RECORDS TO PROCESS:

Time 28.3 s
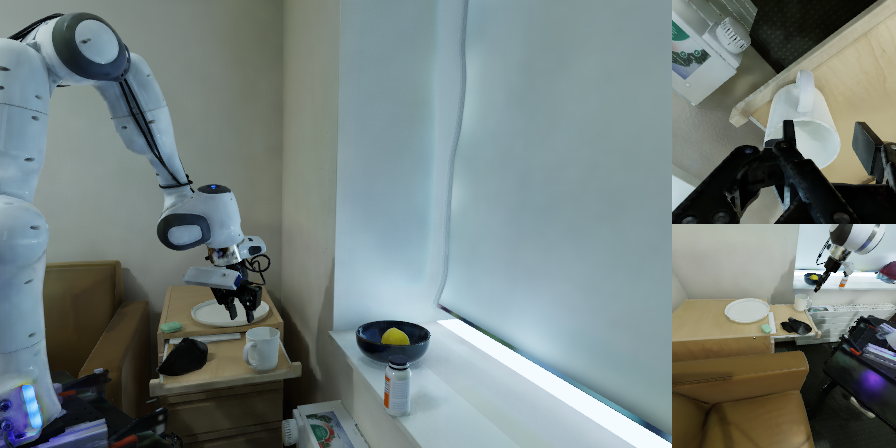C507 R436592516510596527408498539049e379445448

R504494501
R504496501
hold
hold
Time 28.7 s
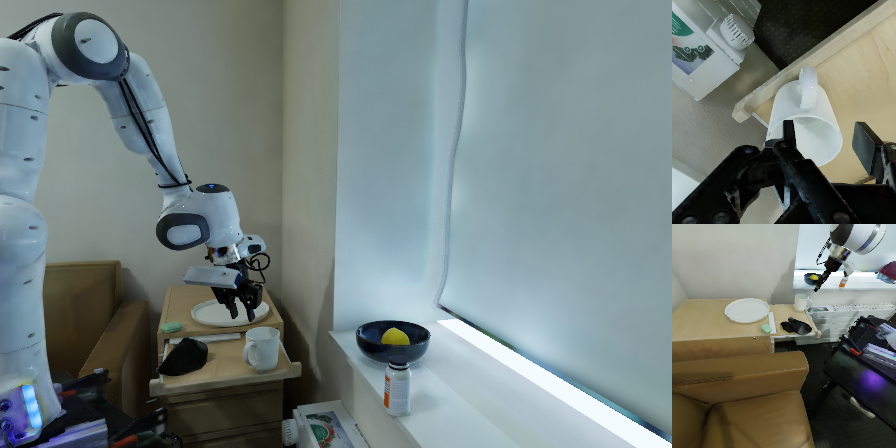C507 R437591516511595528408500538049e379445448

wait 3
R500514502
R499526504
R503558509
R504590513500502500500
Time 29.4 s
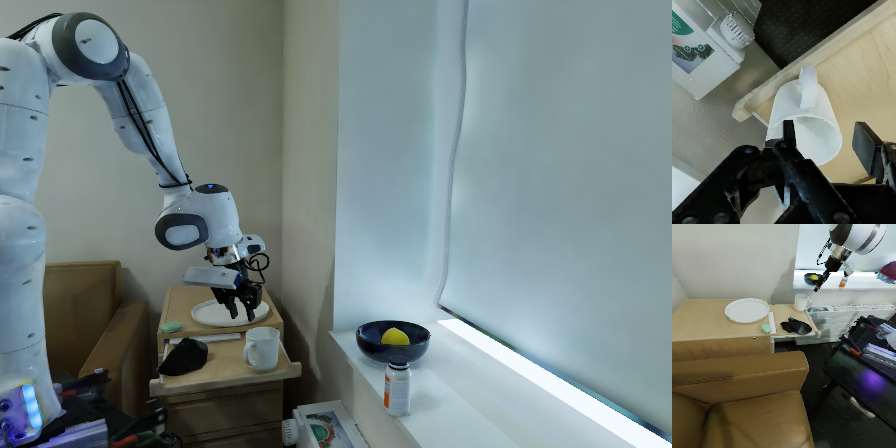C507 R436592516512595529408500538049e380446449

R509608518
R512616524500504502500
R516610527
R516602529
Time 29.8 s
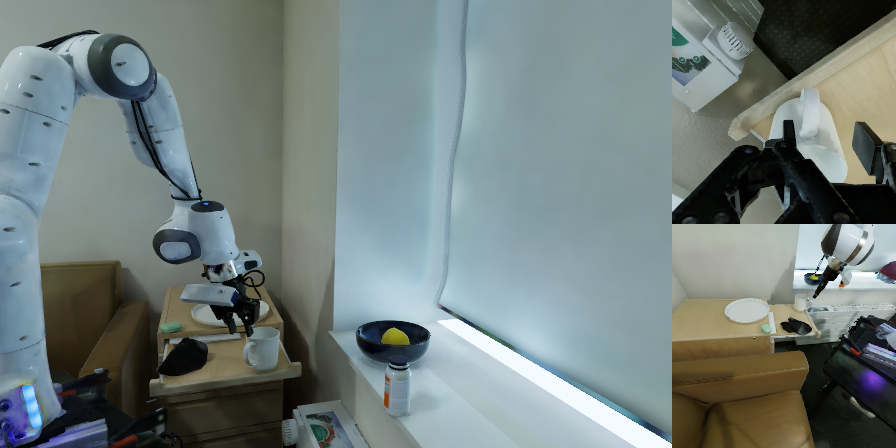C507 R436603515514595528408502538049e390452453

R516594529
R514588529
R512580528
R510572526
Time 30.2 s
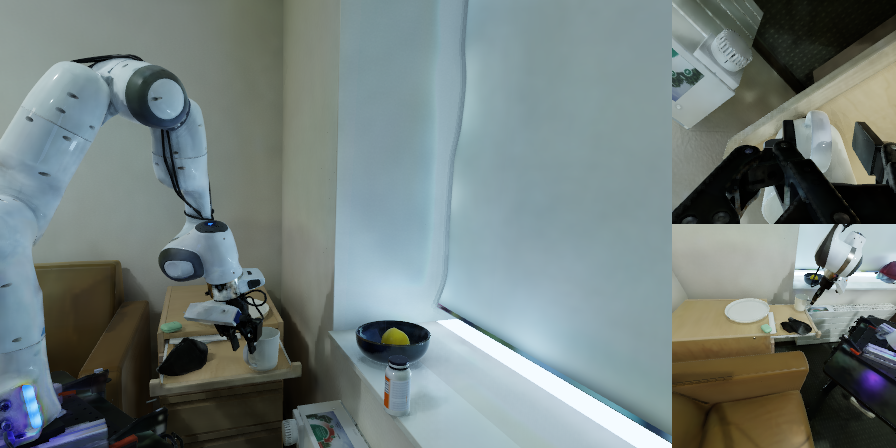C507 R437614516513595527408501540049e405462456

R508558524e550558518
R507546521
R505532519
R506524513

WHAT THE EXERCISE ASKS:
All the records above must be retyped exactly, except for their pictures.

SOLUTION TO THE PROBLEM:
Time 28.3 s
C507 R436592516510596527408498539049e379445448

R504494501
R504496501
hold
hold
Time 28.7 s
C507 R437591516511595528408500538049e379445448

wait 3
R500514502
R499526504
R503558509
R504590513500502500500
Time 29.4 s
C507 R436592516512595529408500538049e380446449

R509608518
R512616524500504502500
R516610527
R516602529
Time 29.8 s
C507 R436603515514595528408502538049e390452453

R516594529
R514588529
R512580528
R510572526
Time 30.2 s
C507 R437614516513595527408501540049e405462456

R508558524e550558518
R507546521
R505532519
R506524513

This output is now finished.